There is no additional step needed to account for the sample size after back-estimating the standard error. This is because the sample size is already accounted for in the calculation of CI for the relative-risk measure (whether an unadjusted RR, or some form of adjusted estimate).

This is covered in the Cochrane handbook at https://training.cochrane.org/handbook/current/chapter-06#section-6-3 (back-estimating SEs from the CI) with some slightly opaque discussion on weights at https://training.cochrane.org/handbook/current/chapter-10#section-10-3.

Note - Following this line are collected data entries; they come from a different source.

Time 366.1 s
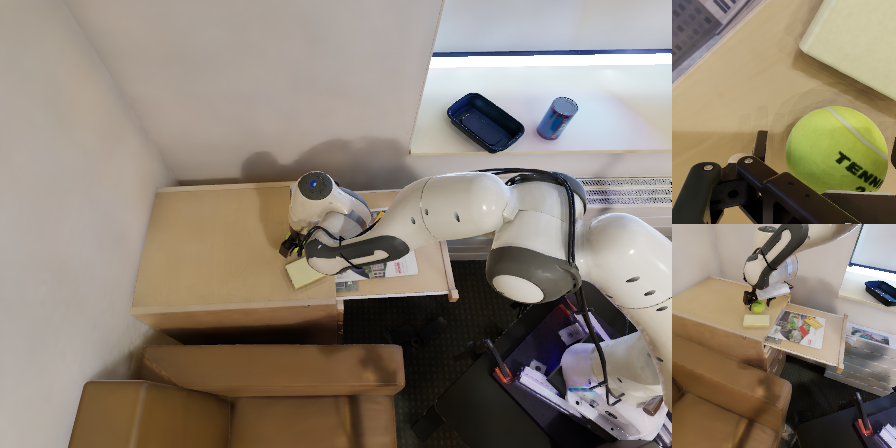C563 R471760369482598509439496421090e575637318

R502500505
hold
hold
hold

In short, working on the log scale (natural logs) $$ logRR = ln(RR) $$ $$ SE_{logRR} = \frac{ln(CI_{upper}) - ln(CI_{lower})}{3.92} $$ and the inverse variance weight (for a fixed-effects analysis) for this study would then be $$ invvar = \frac{1}{SE_{logRR}} $$

It is useful to note as per Jeremy's answer that most software implementations (e.g. meta or metafor in R, but also in commercial software like Stata) should happily take the original ratio estimate with CI as inputs , and then back-calculate the standard error for that effect on your behalf (including working on the log-scale as appropriate). This contributes to both calculating the calculating the inverse-variance weights and calculating the pooled estimate across studies.